Игорь Каляпин: «Сейчас, если сравнивать со сталинским или даже брежневским периодом, мы все-таки в либеральной полосе. Но было и лучше — в конце нулевых, в 2008–2011 годах, если говорить о полиции. На ФСБ жалоб особых тогда тоже не было, они особой жестокостью не отличались; провода не прикручивали, по крайней мере, хотя были эксцессы при расследованиях терактов. В тюрьмах тоже было относительно благополучно. С тех пор стало хуже: много жалоб на полицию, про спецслужбы вообще не говорю — именно ФСБ стала часто фигурировать».

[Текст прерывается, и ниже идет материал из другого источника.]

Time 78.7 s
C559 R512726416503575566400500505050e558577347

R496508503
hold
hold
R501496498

Суды — боль. Расширение практики судов присяжных

«У нас нет независимых судов! — говорит Игорь Каляпин. — Районные судьи боятся решений. Чуть что, звонят советоваться в область, а по вынесении оправдательного приговора садятся писать объяснительную записку: как так вышло, что приговор оправдательный? Как посмел вообще?»

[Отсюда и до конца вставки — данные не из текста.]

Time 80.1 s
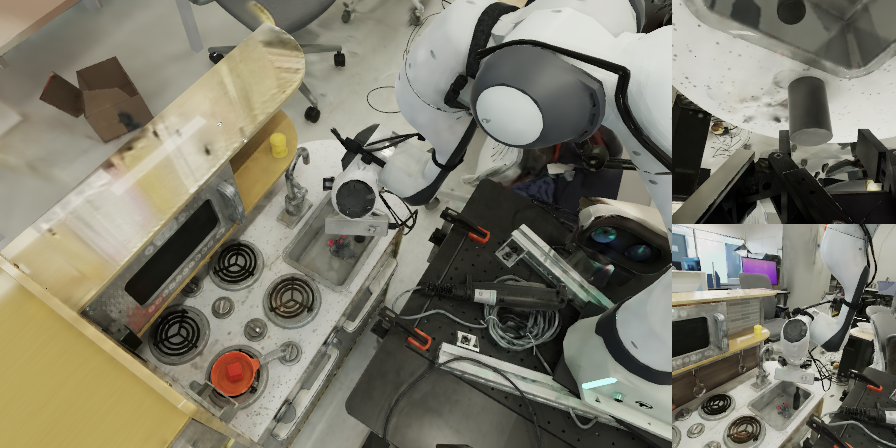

В правозащитном фонде «Общественный вердикт» говорят: «Дело Марины Рузаевой имеет для нас особенную значимость по ряду причин. Мы “дотащили” это дело до суда, но сам по себе суд — это правовой абсурд, юридическая катастрофа: суд устанавливает факт фальсификации материалов расследования, но при этом оправдывает виновного в этом следователя! В России, скорее всего, дело приговором не окончится. Отчасти из-за объективной сложности доказывания таких преступлений, отчасти из-за пассивности следствия на начальном этапе расследования».

-7

Вернуть тюрьму народу

Игорь Каляпин: «В ИК-10 в Нижегородской области в начале 90-х мне встретился однажды представитель трудовой династии тюремщиков по фамилии Хренов. Он мне говорил с гордостью: “Я — начальник колонии полковник Хренов, и мой отец был начальником колонии полковником Хреновым, и мой дед был начальником лагеря полковником Хреновым!” В таких расположенных на отшибе учреждениях внешний контроль за соблюдением прав заключенных затруднен… Люди, работающие в тюрьмах, охраняющие заключенных, должны стать частью общей цивилизации».

Ну и вообще — надо ломать «машину», которая наследует репрессивному ХХ веку.

Валерий Федорович Абрамкин, основатель Фонда содействия реформе уголовного правосудия «Тюрьма и воля», автор знаменитой книги «Как выжить в советской тюрьме», не любил, когда его называли правозащитником, потому что он радел не за «право» или тот самый «закон», что фигурирует в полицейской клятве. Именно Абрамкин придумал лозунг «вернуть тюрьмы народу». Одно дело — когда машина государства укатывает человека в Сибирь, а другое — когда и нарушитель, и тюремщик в любом случае останутся в твоем городе, и каждый может их встретить. Только в этом случае появляется четкий стимул сделать так, чтобы первый больше не нарушал, а второй не пытал.